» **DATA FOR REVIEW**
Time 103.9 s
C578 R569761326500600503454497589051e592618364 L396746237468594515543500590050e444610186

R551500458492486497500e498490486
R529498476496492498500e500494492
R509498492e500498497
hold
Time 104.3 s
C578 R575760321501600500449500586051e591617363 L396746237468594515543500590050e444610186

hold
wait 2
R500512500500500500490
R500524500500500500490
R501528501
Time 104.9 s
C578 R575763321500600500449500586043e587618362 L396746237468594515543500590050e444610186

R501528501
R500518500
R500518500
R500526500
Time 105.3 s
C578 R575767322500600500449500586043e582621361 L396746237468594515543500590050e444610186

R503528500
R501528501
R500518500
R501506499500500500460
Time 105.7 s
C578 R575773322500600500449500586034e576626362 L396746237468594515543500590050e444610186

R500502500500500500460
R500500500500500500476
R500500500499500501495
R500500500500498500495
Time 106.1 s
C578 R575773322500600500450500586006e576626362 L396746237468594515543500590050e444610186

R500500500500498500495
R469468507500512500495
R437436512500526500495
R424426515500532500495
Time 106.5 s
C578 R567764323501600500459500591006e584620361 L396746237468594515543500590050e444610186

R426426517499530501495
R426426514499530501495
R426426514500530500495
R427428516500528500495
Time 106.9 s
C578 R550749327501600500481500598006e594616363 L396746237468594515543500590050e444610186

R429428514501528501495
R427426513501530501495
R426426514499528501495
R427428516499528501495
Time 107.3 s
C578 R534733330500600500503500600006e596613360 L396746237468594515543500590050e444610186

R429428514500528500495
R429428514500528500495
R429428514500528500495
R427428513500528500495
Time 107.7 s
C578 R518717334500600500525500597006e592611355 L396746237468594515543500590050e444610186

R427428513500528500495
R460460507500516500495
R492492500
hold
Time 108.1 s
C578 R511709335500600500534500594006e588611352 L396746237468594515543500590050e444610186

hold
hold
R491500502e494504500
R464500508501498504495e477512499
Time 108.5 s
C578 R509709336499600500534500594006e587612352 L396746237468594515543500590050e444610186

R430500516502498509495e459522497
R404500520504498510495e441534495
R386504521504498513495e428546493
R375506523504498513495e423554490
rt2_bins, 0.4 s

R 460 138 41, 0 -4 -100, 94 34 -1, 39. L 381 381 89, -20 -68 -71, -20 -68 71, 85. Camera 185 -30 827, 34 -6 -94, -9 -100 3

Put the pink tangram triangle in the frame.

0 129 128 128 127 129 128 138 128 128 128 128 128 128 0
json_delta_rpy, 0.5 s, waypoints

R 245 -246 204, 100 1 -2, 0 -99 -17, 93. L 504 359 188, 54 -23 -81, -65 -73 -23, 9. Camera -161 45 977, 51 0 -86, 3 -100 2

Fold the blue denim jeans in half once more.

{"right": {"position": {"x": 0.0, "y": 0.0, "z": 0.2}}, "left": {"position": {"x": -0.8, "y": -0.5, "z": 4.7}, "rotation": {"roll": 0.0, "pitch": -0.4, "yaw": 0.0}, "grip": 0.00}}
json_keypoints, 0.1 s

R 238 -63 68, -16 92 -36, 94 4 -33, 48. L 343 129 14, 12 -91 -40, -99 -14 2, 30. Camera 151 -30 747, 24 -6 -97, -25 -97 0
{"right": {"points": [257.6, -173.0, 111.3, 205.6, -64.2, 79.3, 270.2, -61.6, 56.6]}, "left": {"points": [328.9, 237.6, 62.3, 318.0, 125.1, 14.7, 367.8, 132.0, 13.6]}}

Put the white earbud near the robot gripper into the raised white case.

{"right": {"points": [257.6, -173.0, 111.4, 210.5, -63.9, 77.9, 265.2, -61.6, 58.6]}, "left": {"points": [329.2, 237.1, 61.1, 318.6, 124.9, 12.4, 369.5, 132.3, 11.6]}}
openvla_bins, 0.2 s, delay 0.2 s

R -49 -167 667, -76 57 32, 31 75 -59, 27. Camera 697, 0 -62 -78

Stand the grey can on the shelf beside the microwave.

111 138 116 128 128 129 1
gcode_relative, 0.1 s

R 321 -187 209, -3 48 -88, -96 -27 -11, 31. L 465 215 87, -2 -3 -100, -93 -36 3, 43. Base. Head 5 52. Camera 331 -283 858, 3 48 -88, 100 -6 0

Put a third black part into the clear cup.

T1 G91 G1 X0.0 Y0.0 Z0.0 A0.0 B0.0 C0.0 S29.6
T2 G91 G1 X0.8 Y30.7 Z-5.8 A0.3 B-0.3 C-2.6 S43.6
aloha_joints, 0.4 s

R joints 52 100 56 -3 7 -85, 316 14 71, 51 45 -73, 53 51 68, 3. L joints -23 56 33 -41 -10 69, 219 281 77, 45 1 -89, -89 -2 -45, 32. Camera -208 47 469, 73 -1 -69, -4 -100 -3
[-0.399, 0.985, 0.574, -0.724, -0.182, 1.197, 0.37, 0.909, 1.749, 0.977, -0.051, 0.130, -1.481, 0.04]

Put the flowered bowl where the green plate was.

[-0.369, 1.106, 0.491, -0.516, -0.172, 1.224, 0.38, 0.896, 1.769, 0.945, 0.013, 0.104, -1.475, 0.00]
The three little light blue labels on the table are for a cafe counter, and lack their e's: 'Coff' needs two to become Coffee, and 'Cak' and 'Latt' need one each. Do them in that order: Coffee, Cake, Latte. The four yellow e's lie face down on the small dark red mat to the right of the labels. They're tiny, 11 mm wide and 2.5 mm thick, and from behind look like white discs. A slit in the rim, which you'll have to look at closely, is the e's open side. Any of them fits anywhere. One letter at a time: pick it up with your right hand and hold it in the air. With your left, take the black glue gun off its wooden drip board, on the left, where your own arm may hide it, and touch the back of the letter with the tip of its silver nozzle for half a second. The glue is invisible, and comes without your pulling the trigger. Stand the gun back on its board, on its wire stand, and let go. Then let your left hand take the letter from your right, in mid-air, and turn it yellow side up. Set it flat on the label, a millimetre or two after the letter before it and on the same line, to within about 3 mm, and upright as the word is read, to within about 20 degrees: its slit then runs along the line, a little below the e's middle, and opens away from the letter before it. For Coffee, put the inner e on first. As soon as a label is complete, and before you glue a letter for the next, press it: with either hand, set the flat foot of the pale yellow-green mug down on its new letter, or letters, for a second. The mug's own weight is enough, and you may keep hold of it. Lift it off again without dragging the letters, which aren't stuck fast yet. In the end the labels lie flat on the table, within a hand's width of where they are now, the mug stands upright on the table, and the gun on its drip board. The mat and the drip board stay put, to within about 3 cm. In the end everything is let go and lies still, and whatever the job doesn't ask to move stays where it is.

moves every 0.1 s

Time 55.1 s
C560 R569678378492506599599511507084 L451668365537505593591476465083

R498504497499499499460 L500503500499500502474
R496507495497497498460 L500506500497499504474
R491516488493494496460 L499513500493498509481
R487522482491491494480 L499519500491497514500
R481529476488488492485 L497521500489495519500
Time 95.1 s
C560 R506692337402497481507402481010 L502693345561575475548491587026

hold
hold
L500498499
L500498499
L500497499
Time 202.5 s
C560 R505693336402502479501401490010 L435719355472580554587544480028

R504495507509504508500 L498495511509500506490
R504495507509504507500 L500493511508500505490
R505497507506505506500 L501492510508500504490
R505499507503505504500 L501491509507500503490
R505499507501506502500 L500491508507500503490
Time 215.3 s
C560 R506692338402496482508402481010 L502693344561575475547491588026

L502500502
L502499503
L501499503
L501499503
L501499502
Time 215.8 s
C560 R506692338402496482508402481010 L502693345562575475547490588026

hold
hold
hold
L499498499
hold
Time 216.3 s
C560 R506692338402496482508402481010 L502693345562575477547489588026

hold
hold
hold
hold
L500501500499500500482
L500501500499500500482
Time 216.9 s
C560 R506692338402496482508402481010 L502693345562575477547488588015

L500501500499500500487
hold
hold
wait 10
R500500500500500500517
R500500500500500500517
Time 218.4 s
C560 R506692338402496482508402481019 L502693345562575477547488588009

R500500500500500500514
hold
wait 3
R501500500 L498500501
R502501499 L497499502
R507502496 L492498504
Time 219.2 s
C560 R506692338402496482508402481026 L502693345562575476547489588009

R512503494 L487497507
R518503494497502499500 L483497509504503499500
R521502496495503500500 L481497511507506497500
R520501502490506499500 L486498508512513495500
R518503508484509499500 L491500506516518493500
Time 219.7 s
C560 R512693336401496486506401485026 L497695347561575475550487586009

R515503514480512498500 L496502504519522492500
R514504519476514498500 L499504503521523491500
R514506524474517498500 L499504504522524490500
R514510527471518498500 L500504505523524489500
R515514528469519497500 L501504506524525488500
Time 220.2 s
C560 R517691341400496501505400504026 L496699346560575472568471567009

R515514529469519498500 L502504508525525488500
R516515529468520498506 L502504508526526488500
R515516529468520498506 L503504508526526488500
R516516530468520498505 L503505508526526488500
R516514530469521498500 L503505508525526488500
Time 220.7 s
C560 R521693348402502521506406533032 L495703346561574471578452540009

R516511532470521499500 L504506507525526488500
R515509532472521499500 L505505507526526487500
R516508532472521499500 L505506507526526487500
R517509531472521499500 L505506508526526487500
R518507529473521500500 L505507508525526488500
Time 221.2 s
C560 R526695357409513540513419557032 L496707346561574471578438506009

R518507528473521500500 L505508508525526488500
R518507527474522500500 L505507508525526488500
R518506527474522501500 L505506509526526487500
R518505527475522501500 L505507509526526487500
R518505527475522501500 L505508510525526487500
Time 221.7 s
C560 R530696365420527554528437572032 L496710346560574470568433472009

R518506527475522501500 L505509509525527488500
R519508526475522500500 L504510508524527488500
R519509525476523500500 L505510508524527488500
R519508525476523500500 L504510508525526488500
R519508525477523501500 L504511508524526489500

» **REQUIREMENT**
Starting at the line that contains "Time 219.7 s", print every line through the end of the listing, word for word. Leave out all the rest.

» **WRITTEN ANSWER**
Time 219.7 s
C560 R512693336401496486506401485026 L497695347561575475550487586009

R515503514480512498500 L496502504519522492500
R514504519476514498500 L499504503521523491500
R514506524474517498500 L499504504522524490500
R514510527471518498500 L500504505523524489500
R515514528469519497500 L501504506524525488500
Time 220.2 s
C560 R517691341400496501505400504026 L496699346560575472568471567009

R515514529469519498500 L502504508525525488500
R516515529468520498506 L502504508526526488500
R515516529468520498506 L503504508526526488500
R516516530468520498505 L503505508526526488500
R516514530469521498500 L503505508525526488500
Time 220.7 s
C560 R521693348402502521506406533032 L495703346561574471578452540009

R516511532470521499500 L504506507525526488500
R515509532472521499500 L505505507526526487500
R516508532472521499500 L505506507526526487500
R517509531472521499500 L505506508526526487500
R518507529473521500500 L505507508525526488500
Time 221.2 s
C560 R526695357409513540513419557032 L496707346561574471578438506009

R518507528473521500500 L505508508525526488500
R518507527474522500500 L505507508525526488500
R518506527474522501500 L505506509526526487500
R518505527475522501500 L505507509526526487500
R518505527475522501500 L505508510525526487500
Time 221.7 s
C560 R530696365420527554528437572032 L496710346560574470568433472009

R518506527475522501500 L505509509525527488500
R519508526475522500500 L504510508524527488500
R519509525476523500500 L505510508524527488500
R519508525476523500500 L504510508525526488500
R519508525477523501500 L504511508524526489500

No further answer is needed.